The police investigation that followed was possibly the most disgraceful part of the tragedy. Hurley was at the airport to pick up the police team that flew in from Townsville; two of its members were close friends of his. He drove the team back to his home, cooked them dinner and they all had a few beers.
The cell was never declared a crime scene and Hurley continued to work on the island for the next few days.
He was moved off when it became obvious the islanders were not going to accept the declaration of accidental death.
In her findings, coroner Christine Clements said some of the investigating officers were "wilfully blind" and that Hurley's treatment of Doomadgee was "callous and deficient". She found Hurley had lied and that his actions were responsible for Doomadgee's death. Clements's findings were rejected by Queensland's Director of Public Prosecutions Leanne Clare, who declared on reading the evidence that Doomadgee had died in a "tragic accident".
That was overruled by state Attorney-General Kerry Shine, who ordered a review of Clare's decision by former NSW chief justice Laurence Street, who recommended manslaughter charges be laid against Hurley.
As Clare had already said nobody from her office would prosecute Hurley despite any independent review, Queensland Premier Peter Beattie appointed Davis from the private bar.
Last week's prosecution of Hurley for manslaughter was conducted under excruciating circumstances. Davis received precious little help from authorities vested with the obligation to deliver law and order in Queensland.

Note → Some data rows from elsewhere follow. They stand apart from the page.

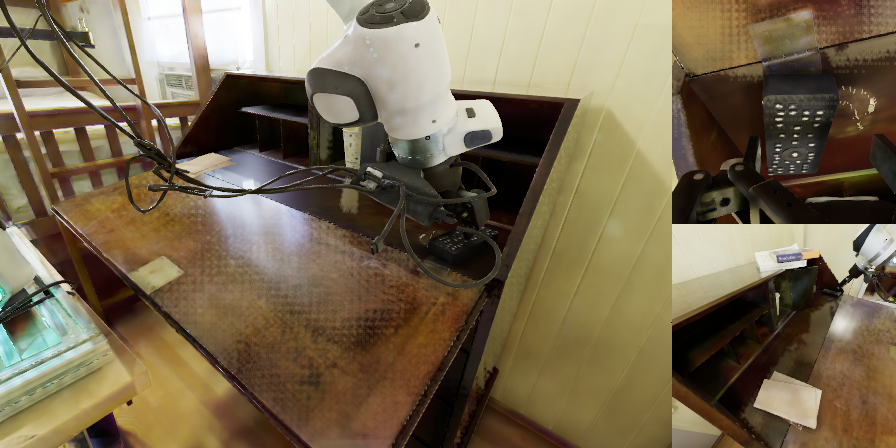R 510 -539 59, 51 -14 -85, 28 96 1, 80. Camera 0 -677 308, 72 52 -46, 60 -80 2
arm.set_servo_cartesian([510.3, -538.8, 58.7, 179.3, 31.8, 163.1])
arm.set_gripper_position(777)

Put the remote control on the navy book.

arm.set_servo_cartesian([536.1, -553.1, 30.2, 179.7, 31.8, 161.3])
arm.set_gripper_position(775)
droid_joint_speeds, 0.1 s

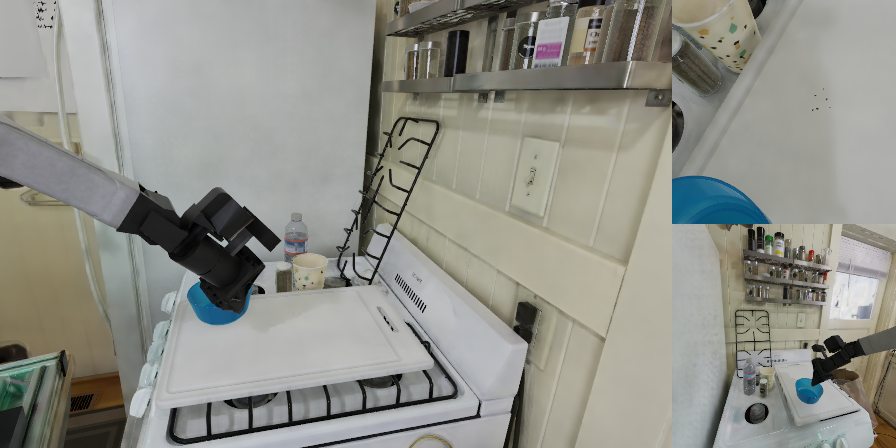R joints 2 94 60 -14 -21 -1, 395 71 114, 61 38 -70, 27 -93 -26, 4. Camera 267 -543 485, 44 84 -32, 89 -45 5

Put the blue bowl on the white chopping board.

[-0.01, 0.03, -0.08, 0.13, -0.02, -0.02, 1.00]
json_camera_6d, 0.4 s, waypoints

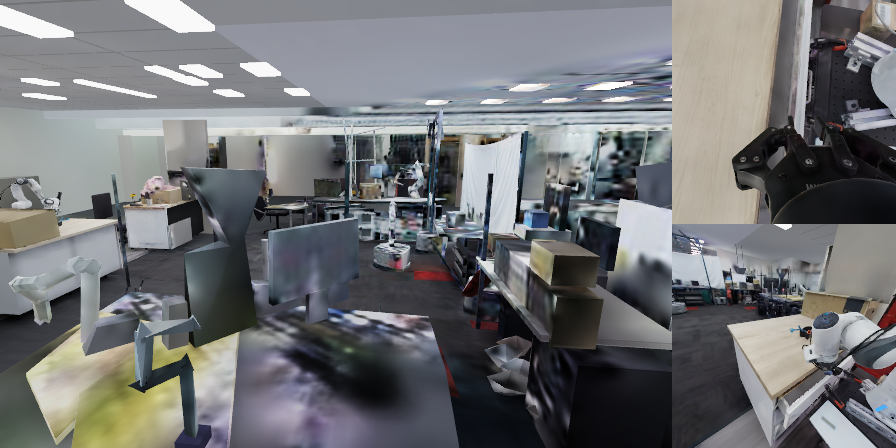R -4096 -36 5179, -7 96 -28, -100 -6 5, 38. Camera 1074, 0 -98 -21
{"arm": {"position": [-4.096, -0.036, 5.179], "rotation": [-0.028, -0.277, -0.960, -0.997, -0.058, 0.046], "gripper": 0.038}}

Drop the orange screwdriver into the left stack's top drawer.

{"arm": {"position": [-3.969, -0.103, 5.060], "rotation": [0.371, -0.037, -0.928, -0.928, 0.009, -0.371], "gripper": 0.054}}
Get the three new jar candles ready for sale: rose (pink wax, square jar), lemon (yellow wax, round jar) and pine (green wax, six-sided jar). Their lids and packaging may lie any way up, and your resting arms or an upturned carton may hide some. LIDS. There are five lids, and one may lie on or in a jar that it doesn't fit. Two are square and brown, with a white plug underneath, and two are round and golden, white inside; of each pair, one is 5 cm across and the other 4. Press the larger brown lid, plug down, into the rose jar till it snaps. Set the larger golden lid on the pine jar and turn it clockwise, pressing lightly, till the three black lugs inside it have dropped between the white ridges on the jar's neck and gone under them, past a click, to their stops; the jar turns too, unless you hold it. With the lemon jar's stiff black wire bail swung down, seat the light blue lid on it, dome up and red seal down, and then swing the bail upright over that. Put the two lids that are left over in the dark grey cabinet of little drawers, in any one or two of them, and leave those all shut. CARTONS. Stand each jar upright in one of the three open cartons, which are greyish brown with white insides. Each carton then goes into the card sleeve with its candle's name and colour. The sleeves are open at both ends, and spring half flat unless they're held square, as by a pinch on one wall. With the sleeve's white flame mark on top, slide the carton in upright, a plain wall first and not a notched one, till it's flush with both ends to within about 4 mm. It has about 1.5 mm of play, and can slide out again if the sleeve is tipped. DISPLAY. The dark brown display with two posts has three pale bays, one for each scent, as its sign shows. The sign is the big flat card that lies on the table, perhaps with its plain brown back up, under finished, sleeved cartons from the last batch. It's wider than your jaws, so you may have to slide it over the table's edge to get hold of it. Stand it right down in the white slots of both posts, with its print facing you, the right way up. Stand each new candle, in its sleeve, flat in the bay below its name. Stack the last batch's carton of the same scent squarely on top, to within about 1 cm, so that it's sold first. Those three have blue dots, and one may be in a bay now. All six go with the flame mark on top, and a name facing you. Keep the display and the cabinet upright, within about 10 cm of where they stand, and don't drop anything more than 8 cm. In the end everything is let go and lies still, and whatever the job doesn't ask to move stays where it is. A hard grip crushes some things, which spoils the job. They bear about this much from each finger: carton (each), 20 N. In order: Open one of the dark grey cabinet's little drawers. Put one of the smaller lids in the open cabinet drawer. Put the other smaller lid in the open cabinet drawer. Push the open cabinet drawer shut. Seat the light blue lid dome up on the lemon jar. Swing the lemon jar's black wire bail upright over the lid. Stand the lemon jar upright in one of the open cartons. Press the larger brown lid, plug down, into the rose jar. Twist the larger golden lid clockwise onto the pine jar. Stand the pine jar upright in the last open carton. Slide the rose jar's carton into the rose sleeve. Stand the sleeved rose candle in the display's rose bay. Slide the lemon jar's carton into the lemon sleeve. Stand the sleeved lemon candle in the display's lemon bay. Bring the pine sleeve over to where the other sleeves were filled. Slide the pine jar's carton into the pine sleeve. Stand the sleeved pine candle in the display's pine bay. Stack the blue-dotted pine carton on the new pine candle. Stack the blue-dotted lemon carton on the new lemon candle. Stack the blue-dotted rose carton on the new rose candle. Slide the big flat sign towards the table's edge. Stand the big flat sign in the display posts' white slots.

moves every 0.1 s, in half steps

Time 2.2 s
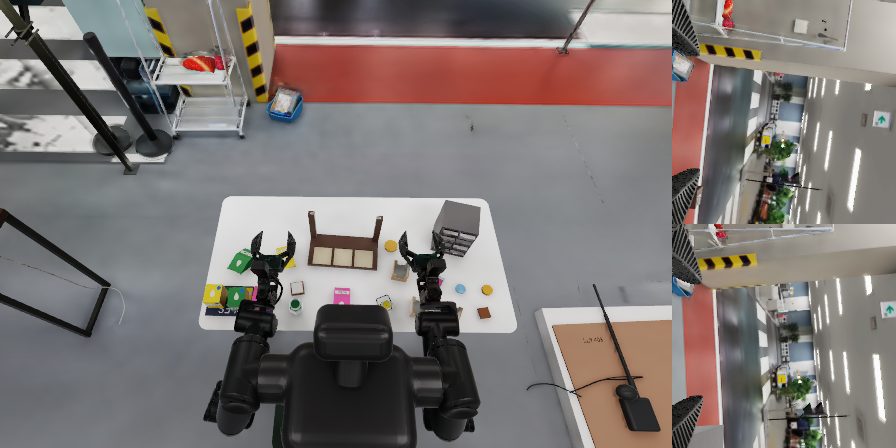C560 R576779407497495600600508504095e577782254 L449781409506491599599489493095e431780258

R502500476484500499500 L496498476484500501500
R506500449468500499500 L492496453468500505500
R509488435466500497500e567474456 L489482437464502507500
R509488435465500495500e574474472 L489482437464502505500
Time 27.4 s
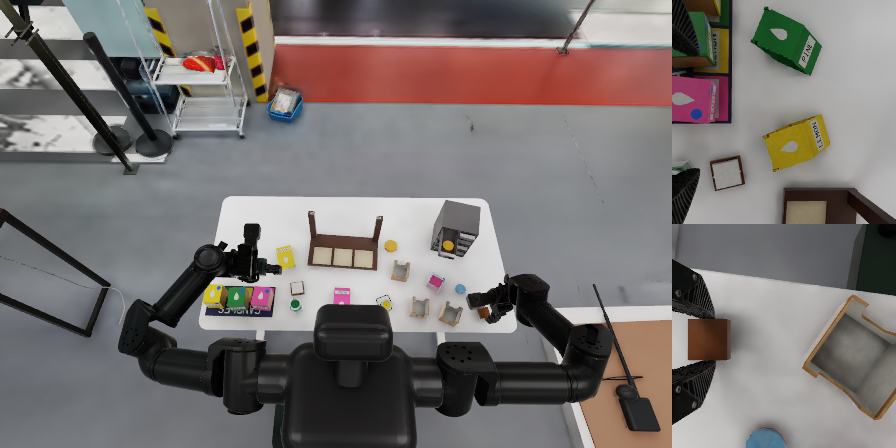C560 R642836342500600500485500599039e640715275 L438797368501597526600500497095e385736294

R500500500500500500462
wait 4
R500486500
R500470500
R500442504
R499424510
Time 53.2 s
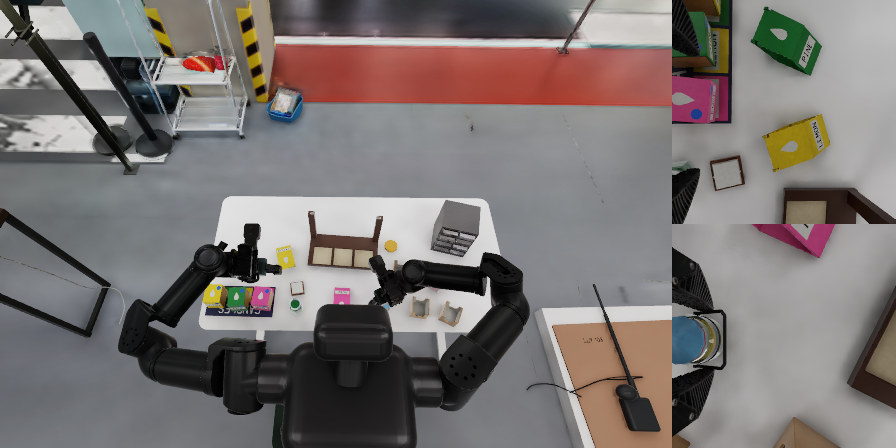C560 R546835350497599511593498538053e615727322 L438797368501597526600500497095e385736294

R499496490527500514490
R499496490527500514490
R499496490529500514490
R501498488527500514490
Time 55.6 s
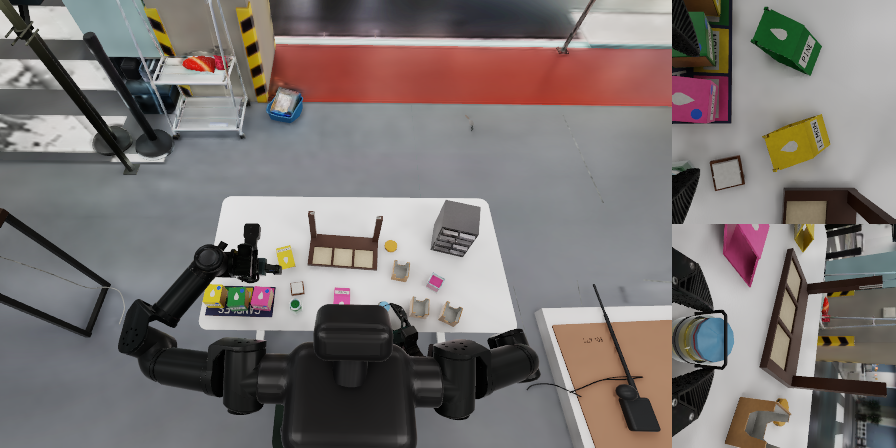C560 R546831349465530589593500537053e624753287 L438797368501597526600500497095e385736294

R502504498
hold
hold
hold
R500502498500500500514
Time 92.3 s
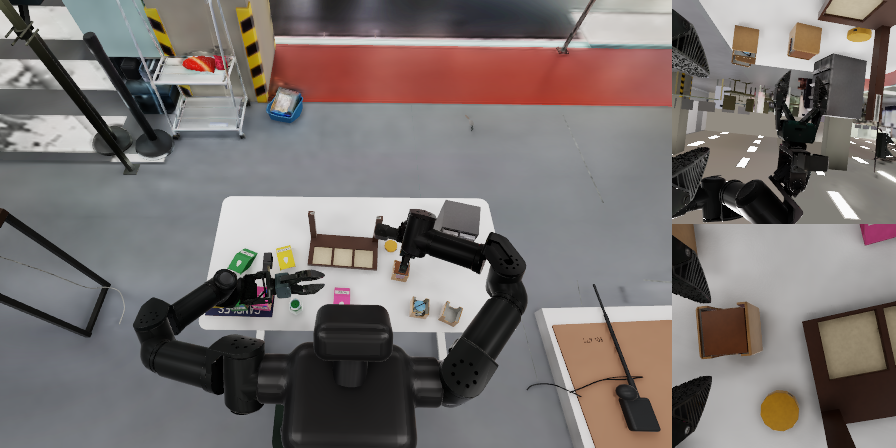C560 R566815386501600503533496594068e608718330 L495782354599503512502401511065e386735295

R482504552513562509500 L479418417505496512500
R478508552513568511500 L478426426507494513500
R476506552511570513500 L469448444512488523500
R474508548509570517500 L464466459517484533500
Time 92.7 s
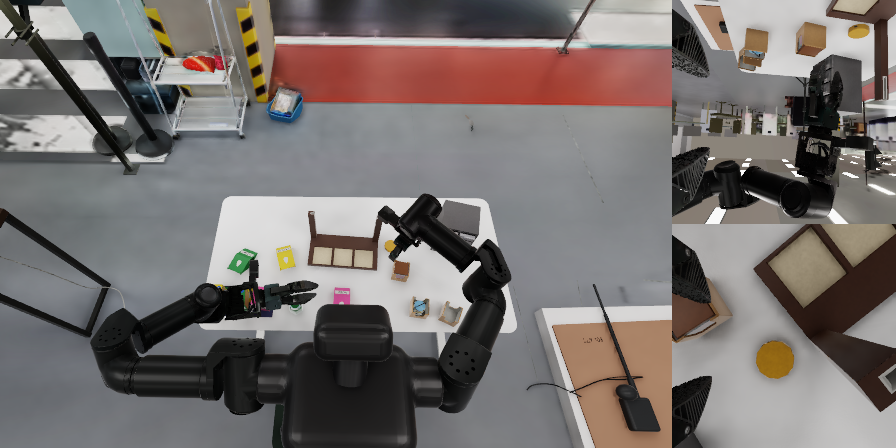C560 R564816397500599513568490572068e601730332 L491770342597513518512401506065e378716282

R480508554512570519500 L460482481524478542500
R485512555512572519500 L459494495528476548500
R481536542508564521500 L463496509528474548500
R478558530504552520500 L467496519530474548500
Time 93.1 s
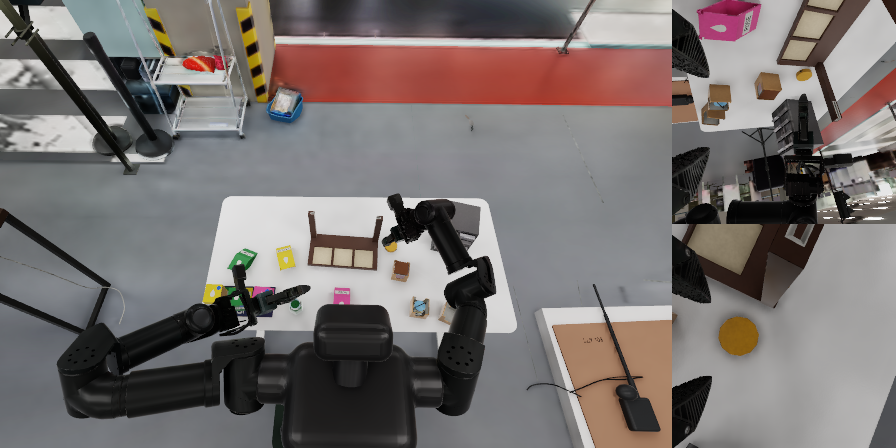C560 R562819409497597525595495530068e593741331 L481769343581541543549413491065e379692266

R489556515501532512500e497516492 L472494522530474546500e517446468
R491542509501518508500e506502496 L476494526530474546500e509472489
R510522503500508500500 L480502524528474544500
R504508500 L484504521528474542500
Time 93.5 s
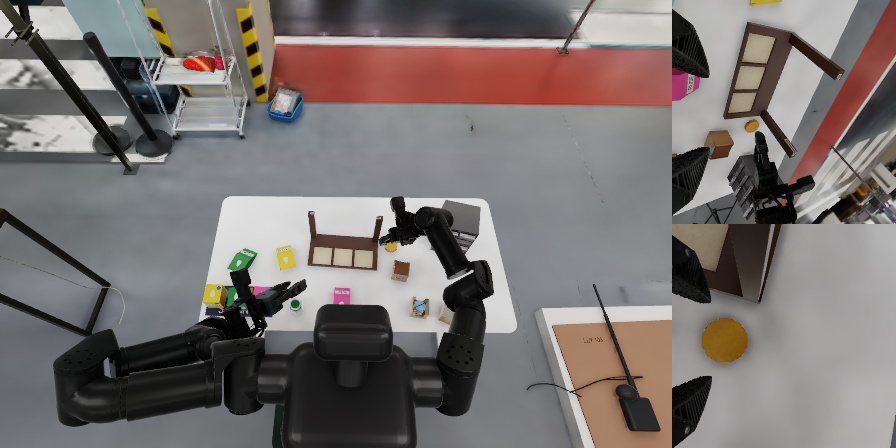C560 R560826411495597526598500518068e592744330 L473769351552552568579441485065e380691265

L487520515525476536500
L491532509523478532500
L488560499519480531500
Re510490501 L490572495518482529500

As Townsville-based activist Gracelyn Smallwood said after yesterday's verdict: "We have to accept the decision of an all-white jury and we will do so with dignity but with the knowledge that the whole world is watching any future incident where a cop in this state even thinks about bashing a black or white boy or girl in their custody.
"This has not ended the way we wanted it to, but it has been a win on our slow climb up the Everest of justice."
Doomadgee's partner Tracey Twaddle says she is "tired of fighting", adding: "I didn't expect anything different."